That is the topic of a Health Affairs blog post published today by James Baumgarder and Peter Neumann. An excerpt is below.
Cost-effectiveness analysis (CEA) is an important tool for assessing and pointing the way toward better health care efficiency. The number of published CEAs on health care interventions has blossomed, averaging 34 per year in the 1990 to 1999 time frame and increasing to more than 500 per year in the 2010 to 2014 period. Advances in computing and data storage technology, along with a workforce with the appropriate statistical, health economic, modeling, and computational skills, will enable continued growth in the application of CEA, which can be used for the benefit of providers, payers, patients, and governments. The founding and rapid increase in membership of the International Society for Pharmacoeconomics and Outcomes Research (ISPOR), for example, is a testament to the growth and potential for the use of CEA and other quantitative assessments of the value of various health care technologies.

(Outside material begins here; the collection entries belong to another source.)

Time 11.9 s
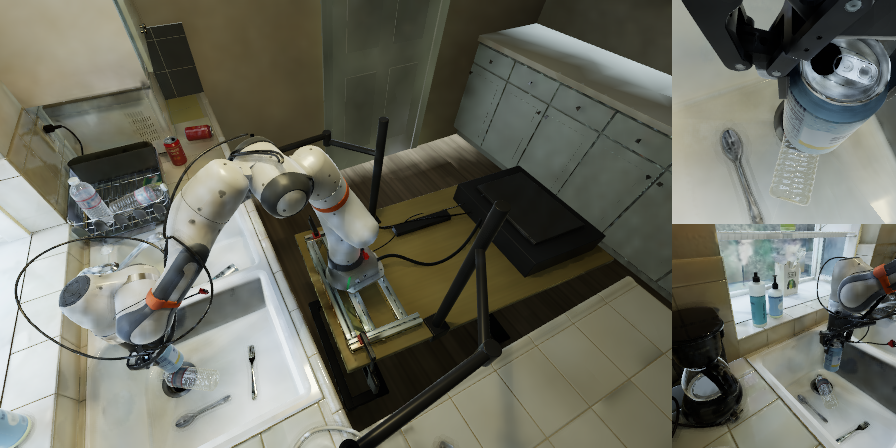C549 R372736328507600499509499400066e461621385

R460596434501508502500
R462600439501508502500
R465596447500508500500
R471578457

Researchers have noted, however, that the application of CEA across different types of health care interventions is imbalanced, with CEAs disproportionately conducted on pharmaceuticals. Data from the Tufts Medical Center Cost-Effectiveness Analysis Registry indicate that 46 percent of recent CEAs evaluated pharmaceuticals, yet less than 15 percent of personal health care expenditures in the United States are devoted to prescription drugs. In contrast, only 22 percent of CEAs evaluated surgical or medical procedures.
The rest of the article focuses on the reasons why cost effectiveness analysis occurs more frequently among pharmaceutical interventions compared to medical or surgical interventions and what steps could be taken to better inform key stakeholders of the value of these medical and surgical interventions. Interesting throughout.
Note that the research underlying the article was funded by the Innovation and Value Initiative, where I serve as the Director of Research.